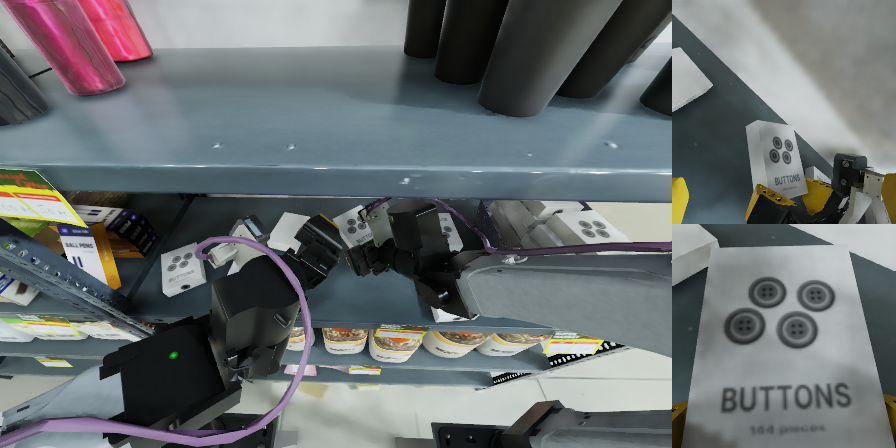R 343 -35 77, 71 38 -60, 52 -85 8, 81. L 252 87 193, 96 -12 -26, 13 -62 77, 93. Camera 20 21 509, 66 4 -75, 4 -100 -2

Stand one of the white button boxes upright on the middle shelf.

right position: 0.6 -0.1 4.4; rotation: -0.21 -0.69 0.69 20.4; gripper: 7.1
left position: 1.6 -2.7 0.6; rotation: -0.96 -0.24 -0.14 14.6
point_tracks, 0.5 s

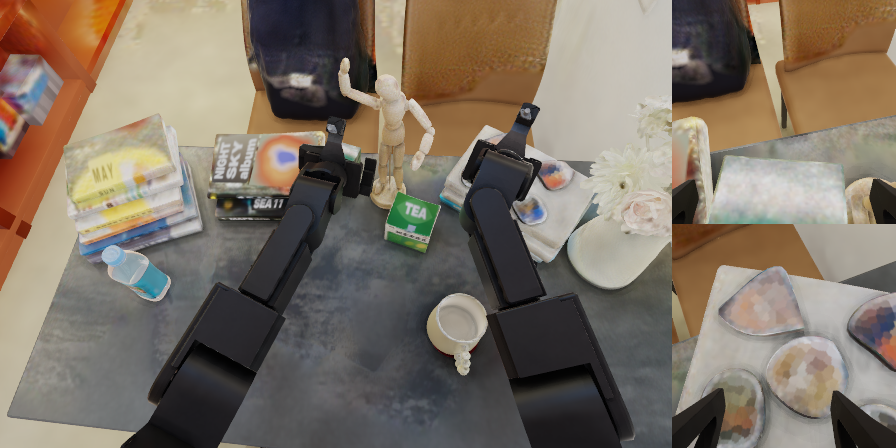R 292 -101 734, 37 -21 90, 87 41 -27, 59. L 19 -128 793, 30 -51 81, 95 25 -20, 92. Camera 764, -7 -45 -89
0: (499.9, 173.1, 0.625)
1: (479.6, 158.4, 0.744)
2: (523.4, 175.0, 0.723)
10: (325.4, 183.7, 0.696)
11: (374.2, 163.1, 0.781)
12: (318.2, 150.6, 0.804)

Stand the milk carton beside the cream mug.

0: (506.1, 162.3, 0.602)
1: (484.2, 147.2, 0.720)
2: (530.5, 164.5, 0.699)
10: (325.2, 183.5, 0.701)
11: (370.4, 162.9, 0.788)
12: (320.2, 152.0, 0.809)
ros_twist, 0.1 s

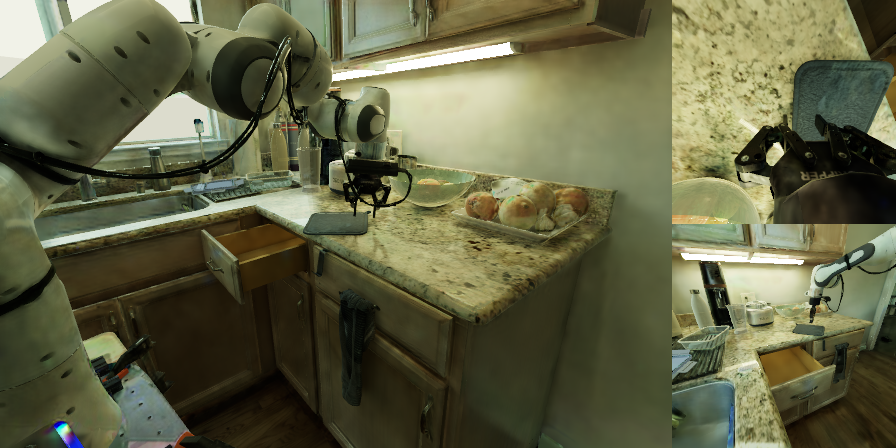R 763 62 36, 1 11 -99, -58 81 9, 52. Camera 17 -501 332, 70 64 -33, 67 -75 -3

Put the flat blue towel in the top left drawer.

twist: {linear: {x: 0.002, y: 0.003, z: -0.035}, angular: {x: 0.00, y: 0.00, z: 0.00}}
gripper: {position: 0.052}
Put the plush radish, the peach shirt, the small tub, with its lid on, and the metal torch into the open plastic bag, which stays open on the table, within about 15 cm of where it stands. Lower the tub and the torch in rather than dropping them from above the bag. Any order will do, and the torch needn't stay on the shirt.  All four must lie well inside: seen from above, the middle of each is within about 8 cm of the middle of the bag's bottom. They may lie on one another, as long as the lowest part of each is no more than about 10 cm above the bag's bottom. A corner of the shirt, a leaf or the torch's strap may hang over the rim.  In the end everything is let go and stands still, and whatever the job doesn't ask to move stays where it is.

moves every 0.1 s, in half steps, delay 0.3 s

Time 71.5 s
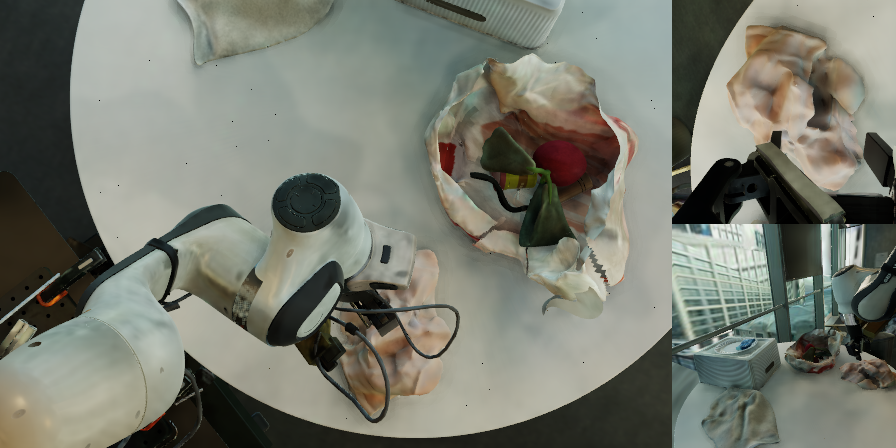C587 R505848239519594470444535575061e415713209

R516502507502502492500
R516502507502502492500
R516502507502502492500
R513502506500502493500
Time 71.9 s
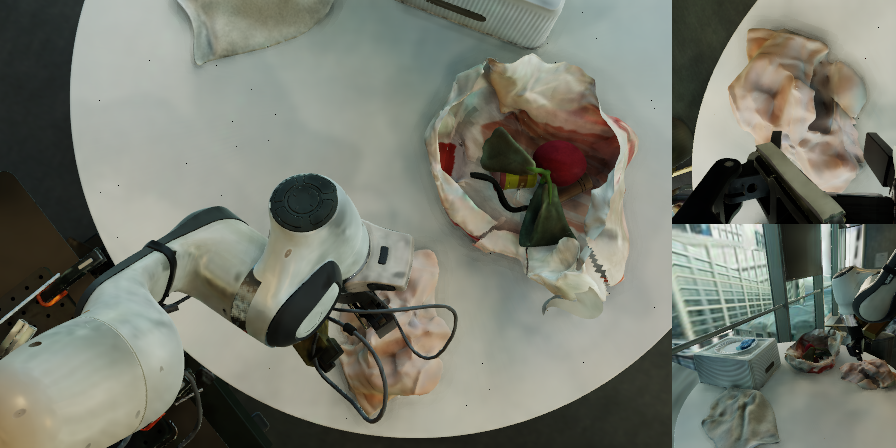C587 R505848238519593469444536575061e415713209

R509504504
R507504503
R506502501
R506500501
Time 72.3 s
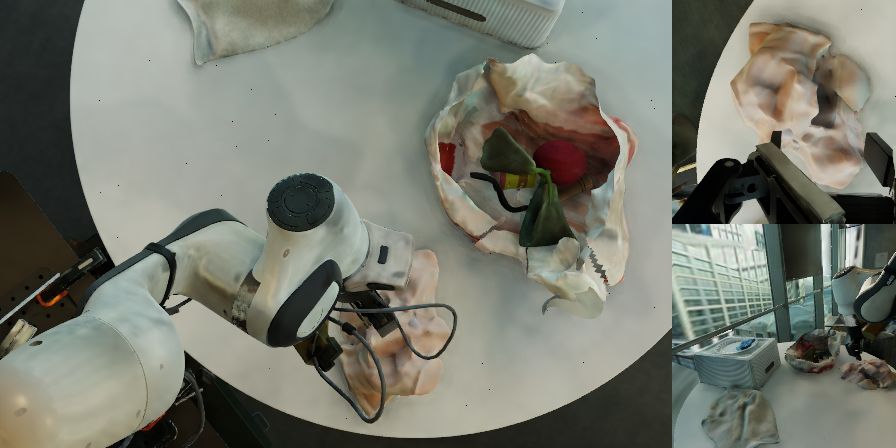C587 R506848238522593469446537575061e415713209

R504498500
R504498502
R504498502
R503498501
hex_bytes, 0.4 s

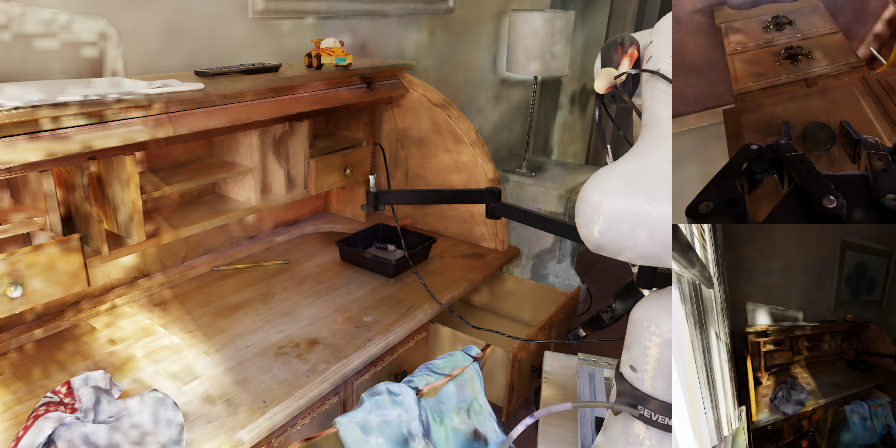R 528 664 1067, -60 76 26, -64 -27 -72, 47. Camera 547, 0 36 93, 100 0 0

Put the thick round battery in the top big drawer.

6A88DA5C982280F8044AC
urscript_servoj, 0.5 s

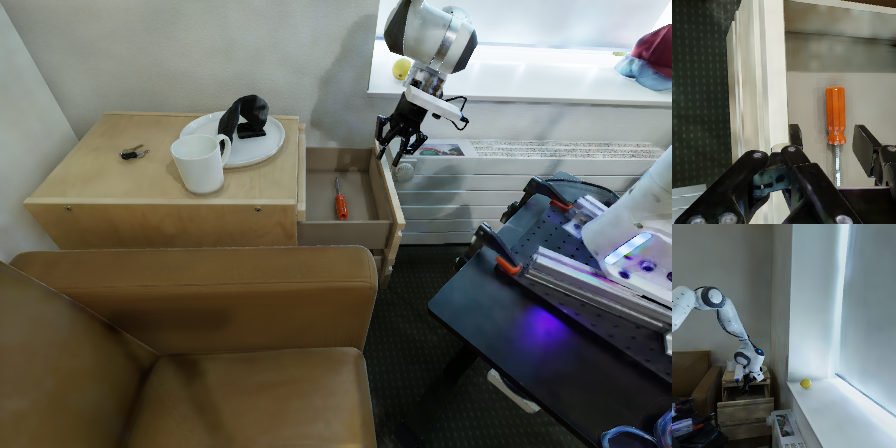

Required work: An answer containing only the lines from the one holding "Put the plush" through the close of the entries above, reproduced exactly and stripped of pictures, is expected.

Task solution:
Put the plush radish, the peach shirt, the small tub, with its lid on, and the metal torch into the open plastic bag, which stays open on the table, within about 15 cm of where it stands. Lower the tub and the torch in rather than dropping them from above the bag. Any order will do, and the torch needn't stay on the shirt.  All four must lie well inside: seen from above, the middle of each is within about 8 cm of the middle of the bag's bottom. They may lie on one another, as long as the lowest part of each is no more than about 10 cm above the bag's bottom. A corner of the shirt, a leaf or the torch's strap may hang over the rim.  In the end everything is let go and stands still, and whatever the job doesn't ask to move stays where it is.

moves every 0.1 s, in half steps, delay 0.3 s

Time 71.5 s
C587 R505848239519594470444535575061e415713209

R516502507502502492500
R516502507502502492500
R516502507502502492500
R513502506500502493500
Time 71.9 s
C587 R505848238519593469444536575061e415713209

R509504504
R507504503
R506502501
R506500501
Time 72.3 s
C587 R506848238522593469446537575061e415713209

R504498500
R504498502
R504498502
R503498501
hex_bytes, 0.4 s

R 528 664 1067, -60 76 26, -64 -27 -72, 47. Camera 547, 0 36 93, 100 0 0

Put the thick round battery in the top big drawer.

6A88DA5C982280F8044AC
urscript_servoj, 0.5 s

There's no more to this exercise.